Jess stopped walking and turned to her, "you could do something else. Write a book or something."
"I'm a journalist," Rory argued.
"You're a hell of a writer, and if you wrote a book, there would be an audience for it." Jess sounded so sure, so full of conviction, that it drew her in just a little.
"What would I even write about?"
"About your life, you and your mom's story. Hell, you could write a book of haikus and I'd read it."
Rory laughed.
"Right. I think you might be my only reader if I did any of that," She said as she started walking again. Jess silently fell in step with her and within minutes they'd reached the front of her hotel.

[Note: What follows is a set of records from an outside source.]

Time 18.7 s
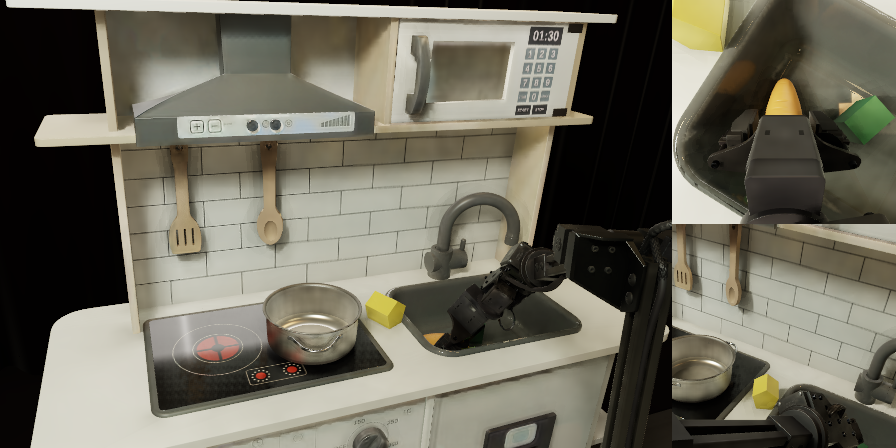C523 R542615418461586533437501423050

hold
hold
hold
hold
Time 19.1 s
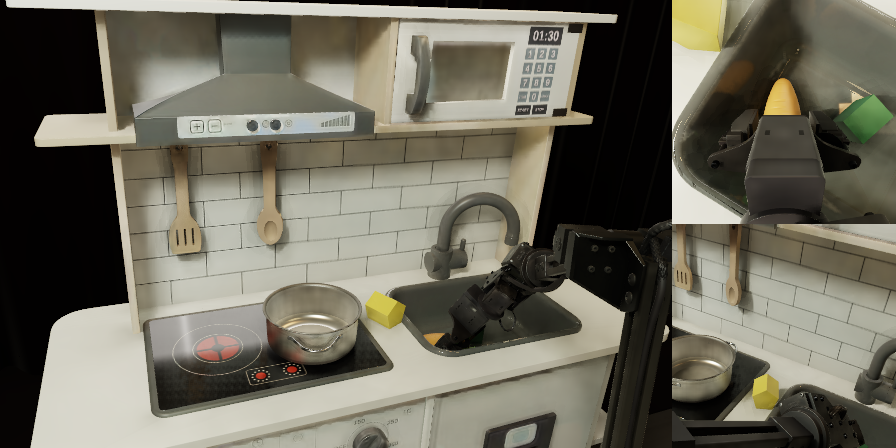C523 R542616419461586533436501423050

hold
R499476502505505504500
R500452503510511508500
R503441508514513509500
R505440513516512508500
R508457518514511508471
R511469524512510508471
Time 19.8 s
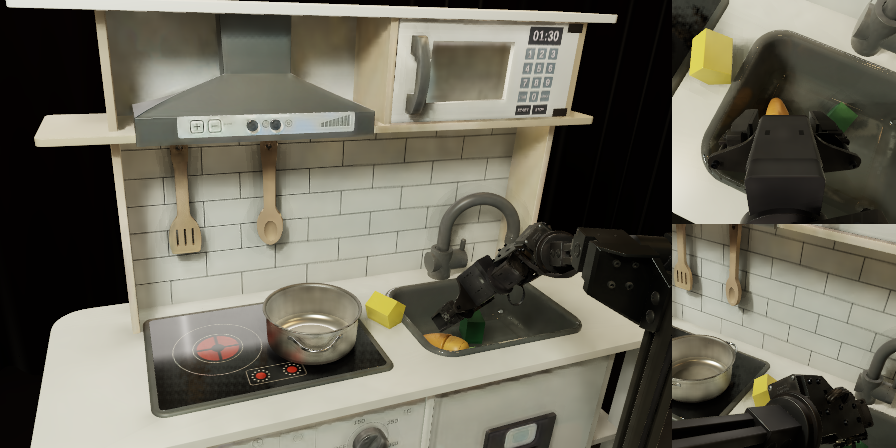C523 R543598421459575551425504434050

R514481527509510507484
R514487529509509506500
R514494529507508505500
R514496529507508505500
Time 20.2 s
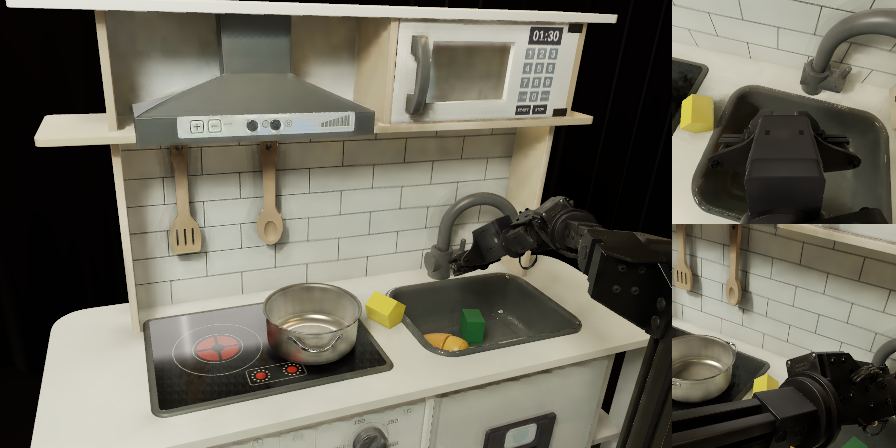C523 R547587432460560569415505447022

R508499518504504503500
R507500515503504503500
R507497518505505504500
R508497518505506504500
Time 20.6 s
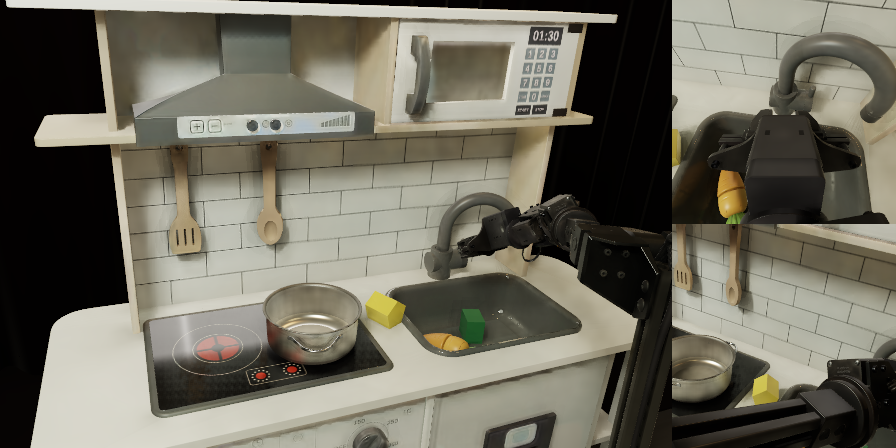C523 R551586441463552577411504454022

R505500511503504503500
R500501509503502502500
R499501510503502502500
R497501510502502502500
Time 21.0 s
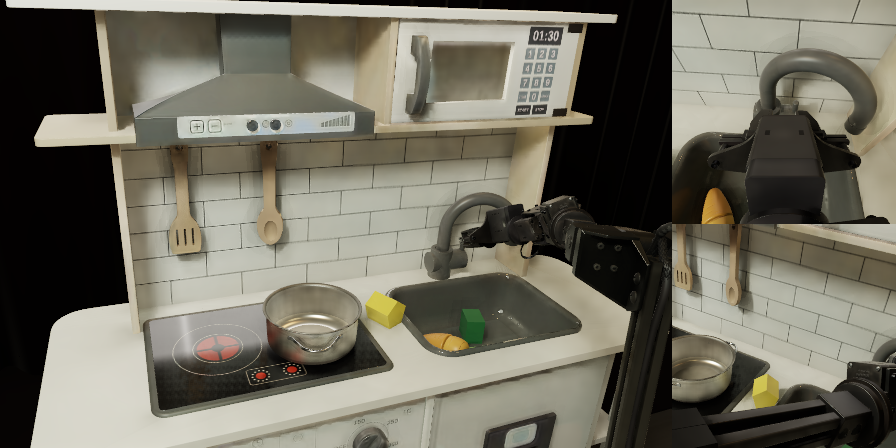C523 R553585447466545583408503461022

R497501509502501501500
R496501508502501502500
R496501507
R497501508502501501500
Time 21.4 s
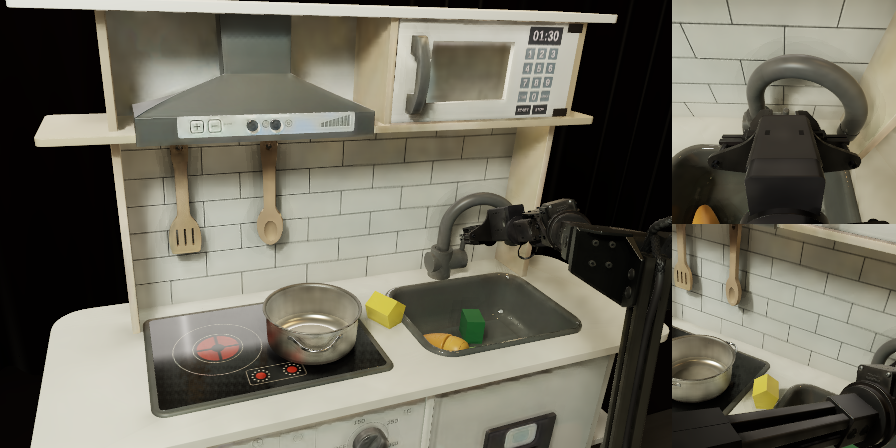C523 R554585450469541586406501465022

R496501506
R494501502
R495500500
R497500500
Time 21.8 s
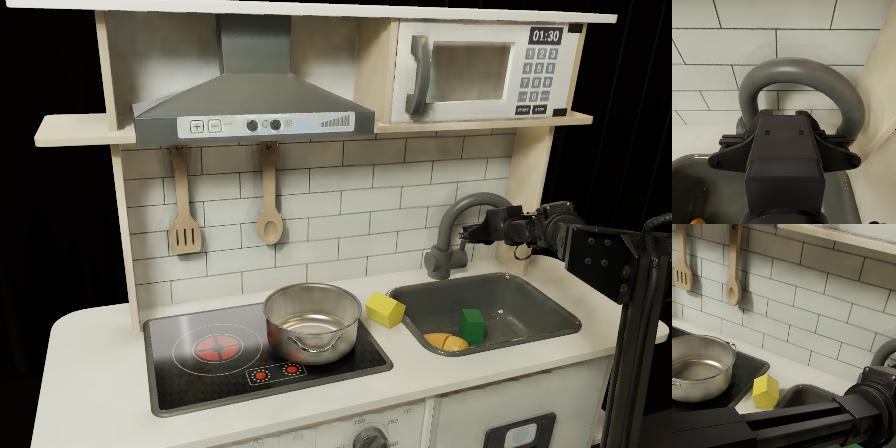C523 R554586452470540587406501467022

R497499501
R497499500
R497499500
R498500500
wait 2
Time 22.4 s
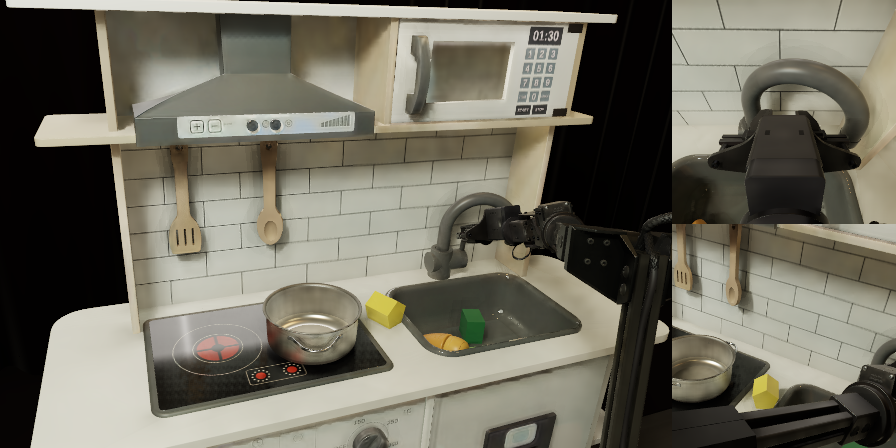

"Thanks for tonight," Rory said as she moved to hug him.
"Anytime," he said, wrapping his arms around her waist briefly before she stepped back and started to go inside.
"Rory, wait."
She turned toward him curiously.
"In case you change your mind." He was holding out a business card.
Jess Mariano, Editor
Truncheon Books, Independent Publishing House
His phone number was listed there at the bottom. "I'll think about it," she said, looking up from his card.
They shared a smile, then Rory went inside, feeling lighter than she had since this afternoon- or maybe even than she had in months.
Author's Note: This is probably not my best work, but I am so happy to actually get a work finished and out of my drafts that I simply do not care.